Ilia Topuria Net Worth in 2026: The Pay Trajectory That Has Dana White Calling Him the Next Global Draw
His first UFC paycheque was $38,500. He did not lose that fight, and he has not lost any fight since. Ilia Topuria is 17-0, holds two UFC titles, and is about to headline a sporting event on the White House lawn. The money is finally catching up.
- By NDTV Sports Desk
- Updated: May 28, 2026, 12:35 PM EDT
Ilia Topuria's net worth in 2026 sits somewhere between $4 and $5 million, depending on who you ask. That number will look different after June 14. He was born in Halle, Germany, to Georgian parents who fled Abkhazia as refugees. He moved to Georgia at seven, found wrestling at school, then packed up again at 15 and landed in Alicante, Spain, where he walked into a martial arts gym and never really left. Seventeen professional fights later, he has not lost once.Â
The Fight Purse Trajectory That Tells the Story
The numbers Patrick Bet-David walked through on his podcast in April 2025 are the clearest illustration of how quickly Topuria's earning curve has risen. His first UFC fight paid $38,500. His second paid $50,000. Then $75,000, then $90,000, then $154,000 for the Bryce Mitchell submission, and $200,000 for the Josh Emmett decision.

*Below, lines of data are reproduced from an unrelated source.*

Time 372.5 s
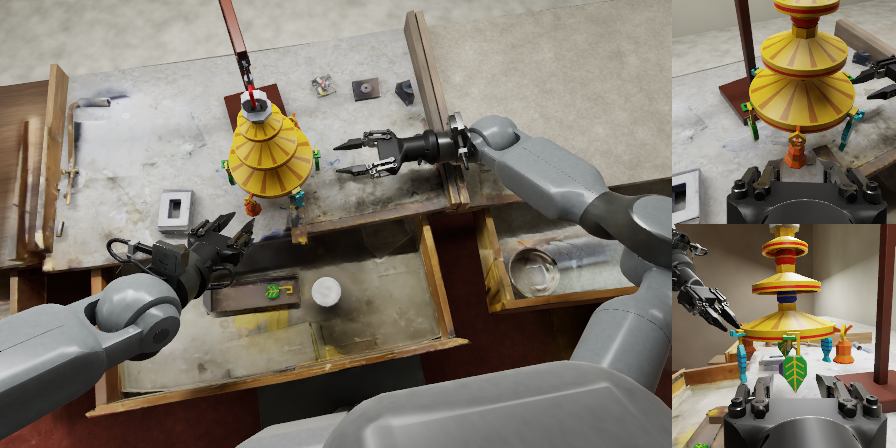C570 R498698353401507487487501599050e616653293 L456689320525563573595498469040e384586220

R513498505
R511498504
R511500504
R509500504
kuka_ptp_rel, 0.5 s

When he knocked out Alexander Volkanovski in February 2024 to win the featherweight title, the purse was $532,000. Eight months later, he knocked out Max Holloway to retain it and took home $2.44 million. That one fight more than doubled everything he had earned in the UFC up to that point.
He vacated the featherweight belt in early 2025 and moved to lightweight, knocking out Charles Oliveira at UFC 317 in June to become a two-division champion. Industry estimates put his total take from that fight, including PPV revenue share, at around $4 to $4.5 million. His disclosed career UFC earnings now sit above $6 million, with PPV cuts adding several million more on top of that.
What UFC Freedom 250 Could Do to His Net Worth
The White House fight is the most commercially significant event of his career. On June 14, Topuria faces interim lightweight champion Justin Gaethje to unify the title in the main event of UFC Freedom 250, held on the South Lawn of the White House in front of an estimated 85,000 people watching on screens at the nearby Ellipse, with a 3,000 to 4,000-seat arena reserved primarily for military guests.
The fight was originally supposed to feature Islam Makhachev, but Makhachev's camp reportedly pulled out over a dispute about purse demands, which itself signals something about how Topuria's team now approaches contract negotiations.